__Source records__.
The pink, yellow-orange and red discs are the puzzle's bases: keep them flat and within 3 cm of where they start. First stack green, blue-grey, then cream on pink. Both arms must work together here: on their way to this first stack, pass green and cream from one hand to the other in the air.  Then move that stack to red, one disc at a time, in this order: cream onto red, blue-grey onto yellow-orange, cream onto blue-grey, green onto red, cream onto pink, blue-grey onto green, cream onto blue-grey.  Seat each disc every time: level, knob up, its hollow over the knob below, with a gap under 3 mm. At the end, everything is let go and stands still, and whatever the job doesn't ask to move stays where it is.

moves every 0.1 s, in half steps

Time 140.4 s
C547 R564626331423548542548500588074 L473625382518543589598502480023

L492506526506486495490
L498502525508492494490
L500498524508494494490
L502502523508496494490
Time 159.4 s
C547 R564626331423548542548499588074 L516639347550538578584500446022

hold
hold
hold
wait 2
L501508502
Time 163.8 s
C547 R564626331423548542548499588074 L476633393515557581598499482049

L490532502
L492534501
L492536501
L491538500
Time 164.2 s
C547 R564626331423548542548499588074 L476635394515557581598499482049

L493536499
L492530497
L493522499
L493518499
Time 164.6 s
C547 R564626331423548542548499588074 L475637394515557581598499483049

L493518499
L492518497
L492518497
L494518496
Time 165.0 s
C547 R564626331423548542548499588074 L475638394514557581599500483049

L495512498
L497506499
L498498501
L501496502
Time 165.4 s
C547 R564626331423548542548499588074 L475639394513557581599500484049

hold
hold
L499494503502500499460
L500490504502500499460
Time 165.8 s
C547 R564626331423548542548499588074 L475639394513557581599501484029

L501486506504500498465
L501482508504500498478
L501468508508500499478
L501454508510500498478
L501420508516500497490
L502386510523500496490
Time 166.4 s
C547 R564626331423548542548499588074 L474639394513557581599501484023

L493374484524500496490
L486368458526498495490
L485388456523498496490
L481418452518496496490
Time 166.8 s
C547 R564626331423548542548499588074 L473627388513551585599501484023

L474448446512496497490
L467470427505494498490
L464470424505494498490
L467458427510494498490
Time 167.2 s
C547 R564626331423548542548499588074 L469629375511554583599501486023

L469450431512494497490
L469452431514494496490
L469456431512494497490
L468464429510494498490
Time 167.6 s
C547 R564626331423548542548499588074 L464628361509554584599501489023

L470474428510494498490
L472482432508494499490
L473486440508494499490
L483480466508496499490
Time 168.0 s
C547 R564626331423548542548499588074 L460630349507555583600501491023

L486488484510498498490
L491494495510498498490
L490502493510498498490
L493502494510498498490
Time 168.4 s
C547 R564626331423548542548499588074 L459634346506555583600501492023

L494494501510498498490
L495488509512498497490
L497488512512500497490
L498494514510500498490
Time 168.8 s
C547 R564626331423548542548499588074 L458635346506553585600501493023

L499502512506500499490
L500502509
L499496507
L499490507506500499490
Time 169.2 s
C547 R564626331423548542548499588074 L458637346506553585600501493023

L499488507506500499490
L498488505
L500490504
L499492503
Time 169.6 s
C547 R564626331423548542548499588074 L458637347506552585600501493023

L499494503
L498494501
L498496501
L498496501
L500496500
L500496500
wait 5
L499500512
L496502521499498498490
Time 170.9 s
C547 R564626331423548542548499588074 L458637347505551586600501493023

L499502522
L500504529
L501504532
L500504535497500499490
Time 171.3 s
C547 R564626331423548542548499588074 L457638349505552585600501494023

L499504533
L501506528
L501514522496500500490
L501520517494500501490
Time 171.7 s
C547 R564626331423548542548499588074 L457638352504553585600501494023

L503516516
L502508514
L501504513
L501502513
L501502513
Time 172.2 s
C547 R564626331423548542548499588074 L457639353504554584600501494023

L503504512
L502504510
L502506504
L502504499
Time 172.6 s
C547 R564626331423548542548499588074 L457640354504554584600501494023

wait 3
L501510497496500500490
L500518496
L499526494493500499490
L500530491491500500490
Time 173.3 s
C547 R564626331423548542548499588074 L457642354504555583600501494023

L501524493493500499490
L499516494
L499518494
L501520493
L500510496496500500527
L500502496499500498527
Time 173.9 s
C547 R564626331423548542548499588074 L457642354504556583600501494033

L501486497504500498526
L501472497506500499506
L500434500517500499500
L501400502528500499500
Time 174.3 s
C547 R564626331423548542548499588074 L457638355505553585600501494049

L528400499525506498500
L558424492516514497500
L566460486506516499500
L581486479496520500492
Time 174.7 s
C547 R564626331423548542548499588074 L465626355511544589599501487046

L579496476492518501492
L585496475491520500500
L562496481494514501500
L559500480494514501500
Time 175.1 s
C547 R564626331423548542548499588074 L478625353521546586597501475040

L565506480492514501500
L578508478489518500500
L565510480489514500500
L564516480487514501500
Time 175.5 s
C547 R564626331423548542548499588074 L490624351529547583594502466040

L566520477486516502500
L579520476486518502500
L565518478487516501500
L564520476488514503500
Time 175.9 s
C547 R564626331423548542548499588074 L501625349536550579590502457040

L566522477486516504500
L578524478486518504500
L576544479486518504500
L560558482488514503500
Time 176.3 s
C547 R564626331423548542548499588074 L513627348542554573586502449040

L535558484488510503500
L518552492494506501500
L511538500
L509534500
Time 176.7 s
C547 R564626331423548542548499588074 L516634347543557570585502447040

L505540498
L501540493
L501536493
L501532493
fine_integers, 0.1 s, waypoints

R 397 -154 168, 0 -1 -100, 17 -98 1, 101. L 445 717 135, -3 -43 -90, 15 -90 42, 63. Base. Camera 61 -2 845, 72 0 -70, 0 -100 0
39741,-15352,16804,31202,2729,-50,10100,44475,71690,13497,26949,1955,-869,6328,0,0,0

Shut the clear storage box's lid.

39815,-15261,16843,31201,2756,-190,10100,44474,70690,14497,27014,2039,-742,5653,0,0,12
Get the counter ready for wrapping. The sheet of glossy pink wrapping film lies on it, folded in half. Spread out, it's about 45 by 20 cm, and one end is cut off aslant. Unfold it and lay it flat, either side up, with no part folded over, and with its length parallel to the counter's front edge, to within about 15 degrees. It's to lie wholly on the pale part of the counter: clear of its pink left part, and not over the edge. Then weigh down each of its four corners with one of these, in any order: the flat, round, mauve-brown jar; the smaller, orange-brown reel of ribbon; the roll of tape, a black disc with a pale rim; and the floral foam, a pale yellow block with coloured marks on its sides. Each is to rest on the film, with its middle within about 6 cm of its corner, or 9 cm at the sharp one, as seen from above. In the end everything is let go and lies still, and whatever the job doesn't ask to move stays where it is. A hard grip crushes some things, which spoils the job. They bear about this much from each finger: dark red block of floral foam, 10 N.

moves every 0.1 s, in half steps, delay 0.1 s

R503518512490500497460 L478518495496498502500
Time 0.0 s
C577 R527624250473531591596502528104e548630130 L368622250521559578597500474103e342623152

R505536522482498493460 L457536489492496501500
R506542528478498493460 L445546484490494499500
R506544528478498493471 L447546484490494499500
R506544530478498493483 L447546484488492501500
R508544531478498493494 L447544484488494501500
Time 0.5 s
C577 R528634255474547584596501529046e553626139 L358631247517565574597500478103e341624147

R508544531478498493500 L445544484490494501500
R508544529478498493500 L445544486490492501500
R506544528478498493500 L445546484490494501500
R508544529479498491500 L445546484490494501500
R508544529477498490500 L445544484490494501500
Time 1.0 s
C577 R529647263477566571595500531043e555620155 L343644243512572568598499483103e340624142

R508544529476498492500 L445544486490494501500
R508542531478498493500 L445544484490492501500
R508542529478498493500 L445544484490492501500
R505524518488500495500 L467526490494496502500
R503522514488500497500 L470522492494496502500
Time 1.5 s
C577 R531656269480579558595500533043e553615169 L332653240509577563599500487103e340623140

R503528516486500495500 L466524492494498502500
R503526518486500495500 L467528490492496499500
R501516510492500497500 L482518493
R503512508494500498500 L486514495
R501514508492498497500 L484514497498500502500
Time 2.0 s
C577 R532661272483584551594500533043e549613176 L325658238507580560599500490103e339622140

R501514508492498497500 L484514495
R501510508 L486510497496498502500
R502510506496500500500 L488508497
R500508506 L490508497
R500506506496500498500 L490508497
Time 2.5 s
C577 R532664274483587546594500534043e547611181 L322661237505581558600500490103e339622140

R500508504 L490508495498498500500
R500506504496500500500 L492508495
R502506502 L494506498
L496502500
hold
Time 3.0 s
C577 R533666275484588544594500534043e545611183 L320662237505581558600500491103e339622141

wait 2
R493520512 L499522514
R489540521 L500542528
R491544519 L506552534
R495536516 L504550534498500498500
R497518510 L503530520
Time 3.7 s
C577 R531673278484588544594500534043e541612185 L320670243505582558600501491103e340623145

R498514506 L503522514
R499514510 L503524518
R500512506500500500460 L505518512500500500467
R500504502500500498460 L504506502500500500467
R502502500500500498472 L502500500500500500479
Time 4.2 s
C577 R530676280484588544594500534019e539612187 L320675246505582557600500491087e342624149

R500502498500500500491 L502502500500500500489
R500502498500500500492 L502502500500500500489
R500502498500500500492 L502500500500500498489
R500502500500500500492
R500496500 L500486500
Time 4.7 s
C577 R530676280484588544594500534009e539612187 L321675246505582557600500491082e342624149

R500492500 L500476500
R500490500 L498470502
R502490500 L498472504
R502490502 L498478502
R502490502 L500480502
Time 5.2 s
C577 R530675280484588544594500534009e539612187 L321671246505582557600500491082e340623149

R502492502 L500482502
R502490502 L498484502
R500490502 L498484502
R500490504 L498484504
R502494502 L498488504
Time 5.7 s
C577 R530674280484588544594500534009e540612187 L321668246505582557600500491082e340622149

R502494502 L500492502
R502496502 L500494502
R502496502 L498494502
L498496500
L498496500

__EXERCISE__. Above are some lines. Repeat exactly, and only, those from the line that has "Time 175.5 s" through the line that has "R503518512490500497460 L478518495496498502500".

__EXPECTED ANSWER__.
Time 175.5 s
C547 R564626331423548542548499588074 L490624351529547583594502466040

L566520477486516502500
L579520476486518502500
L565518478487516501500
L564520476488514503500
Time 175.9 s
C547 R564626331423548542548499588074 L501625349536550579590502457040

L566522477486516504500
L578524478486518504500
L576544479486518504500
L560558482488514503500
Time 176.3 s
C547 R564626331423548542548499588074 L513627348542554573586502449040

L535558484488510503500
L518552492494506501500
L511538500
L509534500
Time 176.7 s
C547 R564626331423548542548499588074 L516634347543557570585502447040

L505540498
L501540493
L501536493
L501532493
fine_integers, 0.1 s, waypoints

R 397 -154 168, 0 -1 -100, 17 -98 1, 101. L 445 717 135, -3 -43 -90, 15 -90 42, 63. Base. Camera 61 -2 845, 72 0 -70, 0 -100 0
39741,-15352,16804,31202,2729,-50,10100,44475,71690,13497,26949,1955,-869,6328,0,0,0

Shut the clear storage box's lid.

39815,-15261,16843,31201,2756,-190,10100,44474,70690,14497,27014,2039,-742,5653,0,0,12
Get the counter ready for wrapping. The sheet of glossy pink wrapping film lies on it, folded in half. Spread out, it's about 45 by 20 cm, and one end is cut off aslant. Unfold it and lay it flat, either side up, with no part folded over, and with its length parallel to the counter's front edge, to within about 15 degrees. It's to lie wholly on the pale part of the counter: clear of its pink left part, and not over the edge. Then weigh down each of its four corners with one of these, in any order: the flat, round, mauve-brown jar; the smaller, orange-brown reel of ribbon; the roll of tape, a black disc with a pale rim; and the floral foam, a pale yellow block with coloured marks on its sides. Each is to rest on the film, with its middle within about 6 cm of its corner, or 9 cm at the sharp one, as seen from above. In the end everything is let go and lies still, and whatever the job doesn't ask to move stays where it is. A hard grip crushes some things, which spoils the job. They bear about this much from each finger: dark red block of floral foam, 10 N.

moves every 0.1 s, in half steps, delay 0.1 s

R503518512490500497460 L478518495496498502500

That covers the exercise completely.